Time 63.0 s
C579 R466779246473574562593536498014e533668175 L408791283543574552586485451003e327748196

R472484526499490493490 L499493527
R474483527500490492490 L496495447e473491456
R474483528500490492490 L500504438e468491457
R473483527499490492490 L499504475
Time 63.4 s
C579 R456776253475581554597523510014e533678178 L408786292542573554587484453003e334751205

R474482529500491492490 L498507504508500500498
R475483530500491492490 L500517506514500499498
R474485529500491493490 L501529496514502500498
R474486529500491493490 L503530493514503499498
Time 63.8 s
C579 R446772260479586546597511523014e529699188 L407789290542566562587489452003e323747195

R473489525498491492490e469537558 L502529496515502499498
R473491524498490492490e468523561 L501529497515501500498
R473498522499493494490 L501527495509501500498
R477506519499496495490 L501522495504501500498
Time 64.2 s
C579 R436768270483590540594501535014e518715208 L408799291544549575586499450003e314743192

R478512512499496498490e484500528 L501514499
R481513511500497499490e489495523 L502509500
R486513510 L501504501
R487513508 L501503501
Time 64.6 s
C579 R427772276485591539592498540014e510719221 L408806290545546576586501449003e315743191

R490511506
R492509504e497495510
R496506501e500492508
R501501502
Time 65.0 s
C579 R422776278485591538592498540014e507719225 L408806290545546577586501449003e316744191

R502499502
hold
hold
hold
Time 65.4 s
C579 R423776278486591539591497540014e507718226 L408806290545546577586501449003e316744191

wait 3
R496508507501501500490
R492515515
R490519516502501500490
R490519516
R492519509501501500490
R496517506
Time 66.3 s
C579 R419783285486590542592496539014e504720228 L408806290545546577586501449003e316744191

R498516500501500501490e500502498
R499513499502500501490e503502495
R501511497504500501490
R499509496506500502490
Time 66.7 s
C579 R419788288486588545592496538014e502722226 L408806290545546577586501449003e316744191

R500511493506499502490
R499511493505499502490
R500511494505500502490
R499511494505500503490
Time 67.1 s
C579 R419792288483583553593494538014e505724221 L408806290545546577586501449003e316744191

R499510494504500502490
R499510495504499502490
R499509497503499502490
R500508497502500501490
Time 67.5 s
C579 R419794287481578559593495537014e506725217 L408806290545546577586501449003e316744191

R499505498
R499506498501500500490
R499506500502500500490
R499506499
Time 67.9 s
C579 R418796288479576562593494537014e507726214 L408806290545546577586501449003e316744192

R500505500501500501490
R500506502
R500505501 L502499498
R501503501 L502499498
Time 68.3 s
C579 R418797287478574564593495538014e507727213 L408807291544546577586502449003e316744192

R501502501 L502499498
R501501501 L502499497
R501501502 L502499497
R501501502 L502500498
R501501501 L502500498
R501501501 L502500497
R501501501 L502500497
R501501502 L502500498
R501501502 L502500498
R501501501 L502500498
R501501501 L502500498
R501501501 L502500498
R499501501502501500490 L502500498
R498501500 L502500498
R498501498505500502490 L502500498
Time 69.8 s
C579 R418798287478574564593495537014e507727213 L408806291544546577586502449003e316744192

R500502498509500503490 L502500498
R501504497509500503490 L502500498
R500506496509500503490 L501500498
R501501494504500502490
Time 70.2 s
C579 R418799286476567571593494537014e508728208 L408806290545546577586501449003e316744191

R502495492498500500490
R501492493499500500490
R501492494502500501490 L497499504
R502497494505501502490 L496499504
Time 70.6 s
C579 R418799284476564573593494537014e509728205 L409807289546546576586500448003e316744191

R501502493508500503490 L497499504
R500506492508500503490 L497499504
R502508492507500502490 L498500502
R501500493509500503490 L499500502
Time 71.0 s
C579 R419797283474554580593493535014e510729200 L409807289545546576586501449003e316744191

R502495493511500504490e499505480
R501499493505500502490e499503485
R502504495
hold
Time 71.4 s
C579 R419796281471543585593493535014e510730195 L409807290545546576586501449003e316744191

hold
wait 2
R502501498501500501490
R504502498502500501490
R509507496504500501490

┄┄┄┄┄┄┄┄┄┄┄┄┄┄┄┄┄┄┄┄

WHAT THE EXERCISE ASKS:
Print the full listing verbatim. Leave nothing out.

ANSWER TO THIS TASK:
Time 63.0 s
C579 R466779246473574562593536498014e533668175 L408791283543574552586485451003e327748196

R472484526499490493490 L499493527
R474483527500490492490 L496495447e473491456
R474483528500490492490 L500504438e468491457
R473483527499490492490 L499504475
Time 63.4 s
C579 R456776253475581554597523510014e533678178 L408786292542573554587484453003e334751205

R474482529500491492490 L498507504508500500498
R475483530500491492490 L500517506514500499498
R474485529500491493490 L501529496514502500498
R474486529500491493490 L503530493514503499498
Time 63.8 s
C579 R446772260479586546597511523014e529699188 L407789290542566562587489452003e323747195

R473489525498491492490e469537558 L502529496515502499498
R473491524498490492490e468523561 L501529497515501500498
R473498522499493494490 L501527495509501500498
R477506519499496495490 L501522495504501500498
Time 64.2 s
C579 R436768270483590540594501535014e518715208 L408799291544549575586499450003e314743192

R478512512499496498490e484500528 L501514499
R481513511500497499490e489495523 L502509500
R486513510 L501504501
R487513508 L501503501
Time 64.6 s
C579 R427772276485591539592498540014e510719221 L408806290545546576586501449003e315743191

R490511506
R492509504e497495510
R496506501e500492508
R501501502
Time 65.0 s
C579 R422776278485591538592498540014e507719225 L408806290545546577586501449003e316744191

R502499502
hold
hold
hold
Time 65.4 s
C579 R423776278486591539591497540014e507718226 L408806290545546577586501449003e316744191

wait 3
R496508507501501500490
R492515515
R490519516502501500490
R490519516
R492519509501501500490
R496517506
Time 66.3 s
C579 R419783285486590542592496539014e504720228 L408806290545546577586501449003e316744191

R498516500501500501490e500502498
R499513499502500501490e503502495
R501511497504500501490
R499509496506500502490
Time 66.7 s
C579 R419788288486588545592496538014e502722226 L408806290545546577586501449003e316744191

R500511493506499502490
R499511493505499502490
R500511494505500502490
R499511494505500503490
Time 67.1 s
C579 R419792288483583553593494538014e505724221 L408806290545546577586501449003e316744191

R499510494504500502490
R499510495504499502490
R499509497503499502490
R500508497502500501490
Time 67.5 s
C579 R419794287481578559593495537014e506725217 L408806290545546577586501449003e316744191

R499505498
R499506498501500500490
R499506500502500500490
R499506499
Time 67.9 s
C579 R418796288479576562593494537014e507726214 L408806290545546577586501449003e316744192

R500505500501500501490
R500506502
R500505501 L502499498
R501503501 L502499498
Time 68.3 s
C579 R418797287478574564593495538014e507727213 L408807291544546577586502449003e316744192

R501502501 L502499498
R501501501 L502499497
R501501502 L502499497
R501501502 L502500498
R501501501 L502500498
R501501501 L502500497
R501501501 L502500497
R501501502 L502500498
R501501502 L502500498
R501501501 L502500498
R501501501 L502500498
R501501501 L502500498
R499501501502501500490 L502500498
R498501500 L502500498
R498501498505500502490 L502500498
Time 69.8 s
C579 R418798287478574564593495537014e507727213 L408806291544546577586502449003e316744192

R500502498509500503490 L502500498
R501504497509500503490 L502500498
R500506496509500503490 L501500498
R501501494504500502490
Time 70.2 s
C579 R418799286476567571593494537014e508728208 L408806290545546577586501449003e316744191

R502495492498500500490
R501492493499500500490
R501492494502500501490 L497499504
R502497494505501502490 L496499504
Time 70.6 s
C579 R418799284476564573593494537014e509728205 L409807289546546576586500448003e316744191

R501502493508500503490 L497499504
R500506492508500503490 L497499504
R502508492507500502490 L498500502
R501500493509500503490 L499500502
Time 71.0 s
C579 R419797283474554580593493535014e510729200 L409807289545546576586501449003e316744191

R502495493511500504490e499505480
R501499493505500502490e499503485
R502504495
hold
Time 71.4 s
C579 R419796281471543585593493535014e510730195 L409807290545546576586501449003e316744191

hold
wait 2
R502501498501500501490
R504502498502500501490
R509507496504500501490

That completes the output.